Crude spike warns of trouble ahead
By Colin Twiggs
May 25th, 2011 11:00 p.m. ET (1:00 p:m AET)
We discussed last week how copper and tin have commenced a primary down-trend. Murray, a regular reader, wrote to remind me of the similarity to the 1980-81 commodities boom and the 1981-83 recession that followed.
The chart below compares crude oil and the CRB index to recessions recorded by the NBER. Every recession since 1970 has been preceded by a spike in commodity and/or crude oil prices. More importantly, every spike in crude oil prices is followed by a recession. The current spike is unlikely to prove any different.
Conflict in Libya exacerbated the current situation, but initial groundwork for high oil prices was laid by the Fed and QEII.
The Dollar index respected resistance at 76, indicating continuation of the primary down-trend. A re-test of support at 73 is likely, while recovery above 76 would warn that the down-trend is losing momentum.
* Target calculation: 76 - ( 81 - 76 ) = 71
Gold recovered above $1520, signaling the end of its "correction". Follow-through above Wednesday's candle would confirm. Reversal below $1520 is less likely, but breach of the medium-term trendline would warn of a bull trap — and a test of the long-term trendline around $1400. Behavior of the dollar will be a major influence.

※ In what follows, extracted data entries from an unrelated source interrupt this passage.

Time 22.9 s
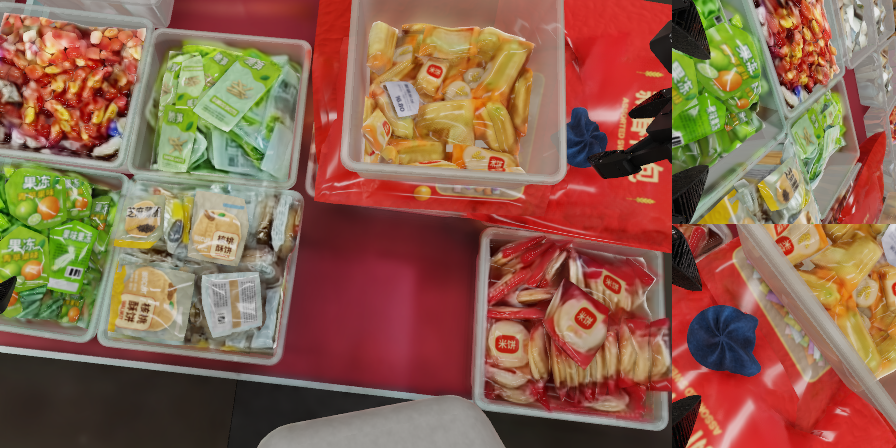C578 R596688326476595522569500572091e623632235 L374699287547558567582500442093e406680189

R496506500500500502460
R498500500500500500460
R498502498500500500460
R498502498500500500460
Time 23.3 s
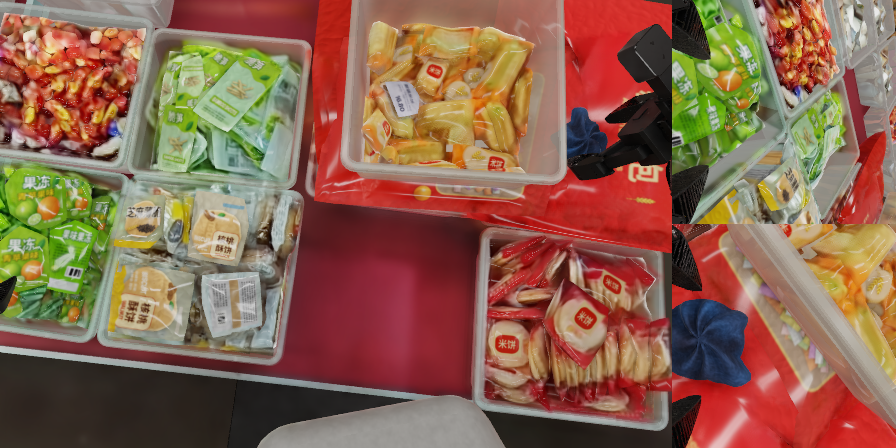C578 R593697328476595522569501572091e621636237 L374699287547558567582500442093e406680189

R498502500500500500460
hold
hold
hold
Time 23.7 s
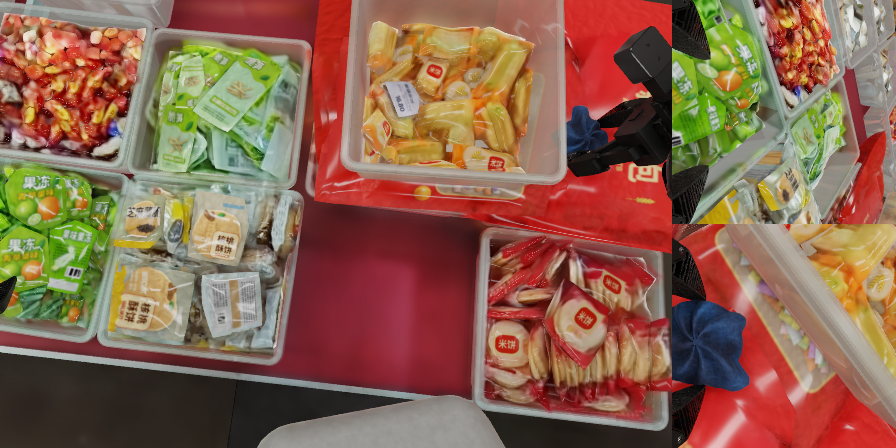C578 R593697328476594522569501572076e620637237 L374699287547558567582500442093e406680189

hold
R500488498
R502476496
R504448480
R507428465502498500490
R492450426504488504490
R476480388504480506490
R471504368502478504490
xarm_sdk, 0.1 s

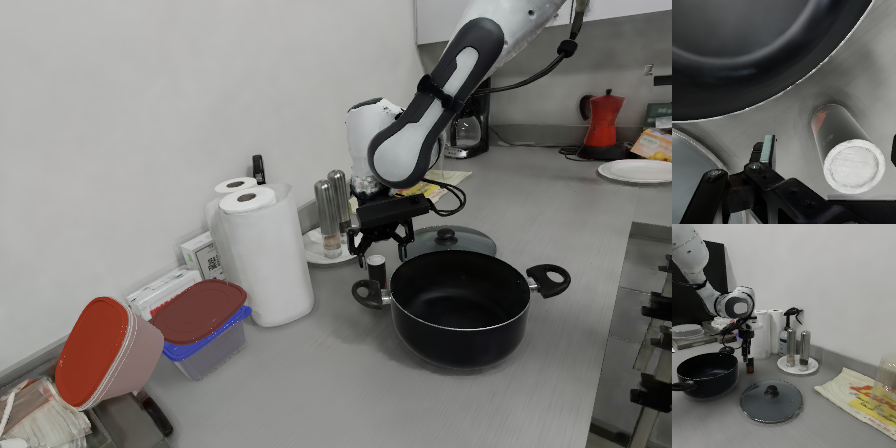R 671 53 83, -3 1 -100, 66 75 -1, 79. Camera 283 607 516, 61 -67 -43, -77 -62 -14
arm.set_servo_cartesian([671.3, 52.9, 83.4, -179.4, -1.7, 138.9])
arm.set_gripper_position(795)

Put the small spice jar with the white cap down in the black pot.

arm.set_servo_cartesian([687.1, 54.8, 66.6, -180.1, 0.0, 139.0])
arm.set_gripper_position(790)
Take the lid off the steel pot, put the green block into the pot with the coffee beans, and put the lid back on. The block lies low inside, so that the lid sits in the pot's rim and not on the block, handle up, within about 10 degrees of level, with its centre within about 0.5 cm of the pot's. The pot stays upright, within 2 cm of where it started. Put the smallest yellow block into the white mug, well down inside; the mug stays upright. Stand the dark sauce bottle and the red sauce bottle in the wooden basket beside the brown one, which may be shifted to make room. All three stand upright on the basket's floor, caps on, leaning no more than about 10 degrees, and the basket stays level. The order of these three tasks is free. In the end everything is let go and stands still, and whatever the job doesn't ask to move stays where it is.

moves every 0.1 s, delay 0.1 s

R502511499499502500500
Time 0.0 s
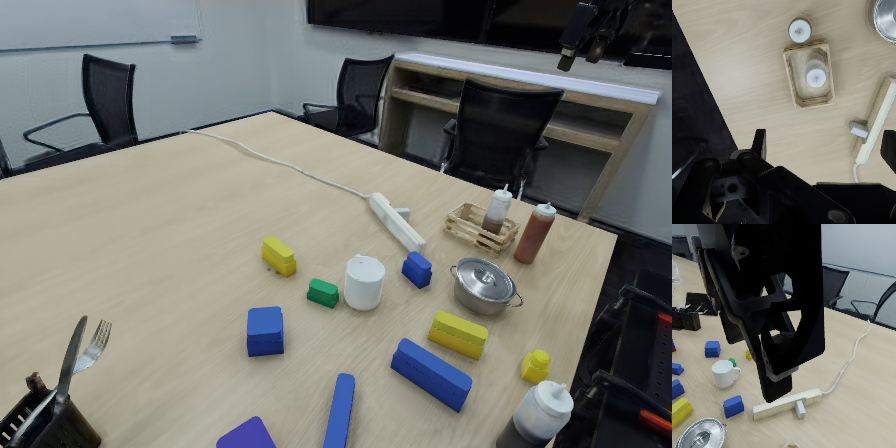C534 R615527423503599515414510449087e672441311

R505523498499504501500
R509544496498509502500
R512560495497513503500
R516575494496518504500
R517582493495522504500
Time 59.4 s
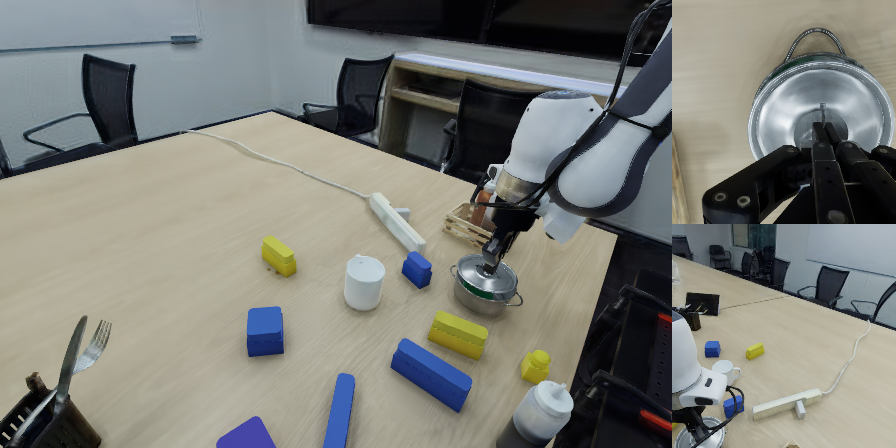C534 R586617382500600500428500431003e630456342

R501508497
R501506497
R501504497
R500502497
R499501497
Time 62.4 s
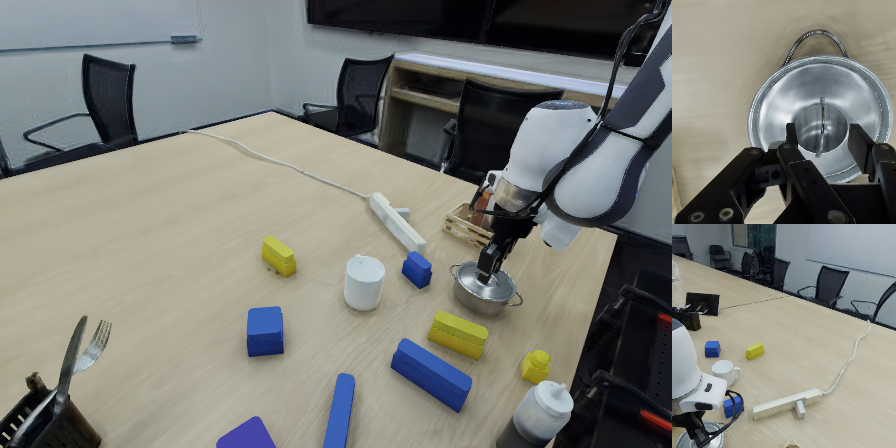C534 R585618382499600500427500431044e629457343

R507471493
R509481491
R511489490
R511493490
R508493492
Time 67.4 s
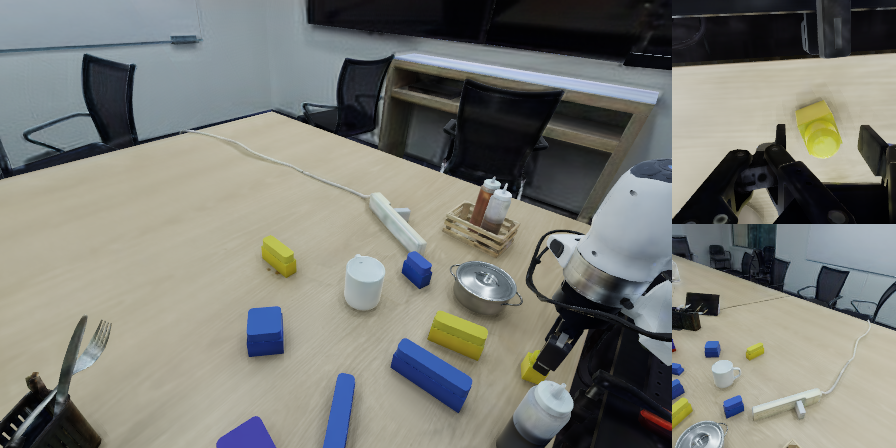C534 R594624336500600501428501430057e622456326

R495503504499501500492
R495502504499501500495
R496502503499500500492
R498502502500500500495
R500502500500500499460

* Target calculation: 1430 + ( 1430 - 1310 ) = 1550
The Gold Miners ETF continues to range between 6400 and support at 5300. Breakout from the range would signal future direction, but bearish divergence on 13-week Twiggs Money Flow warns of selling pressure. Gold miners often lead the physical metal.
Silver found medium-term support at $33 before rallying to test resistance at $39. Consolidation between $33 and $39 is likely and would establish a new base. Relative Strength shows that despite the crash silver still out-performed gold over the last 12 months.
The CRB Commodities Index is consolidating between 335 and 350. Breakout would indicate future direction. Again, the dollar will have a strong influence.
Brent crude similarly found medium-term support at $110/barrel. Failure would indicate a test of the long-term trendline around $100/barrel, while recovery above $117 would signal a fresh advance.
The euro followed through below $1.41, confirming a correction to the long-term trendline.
* Target calculation: 1.40 + ( 1.40 - 1.30 ) = 1.50
The pound respected support at $1.60. Recovery above $1.64 would signal a fresh advance. Reversal below $1.60 is now unlikely, but would test primary support at $1.53. Penetration of the long-term trendline would also warn that the up-trend is weakening. Twiggs Momentum oscillating above zero, however, continues to reflect an up-trend.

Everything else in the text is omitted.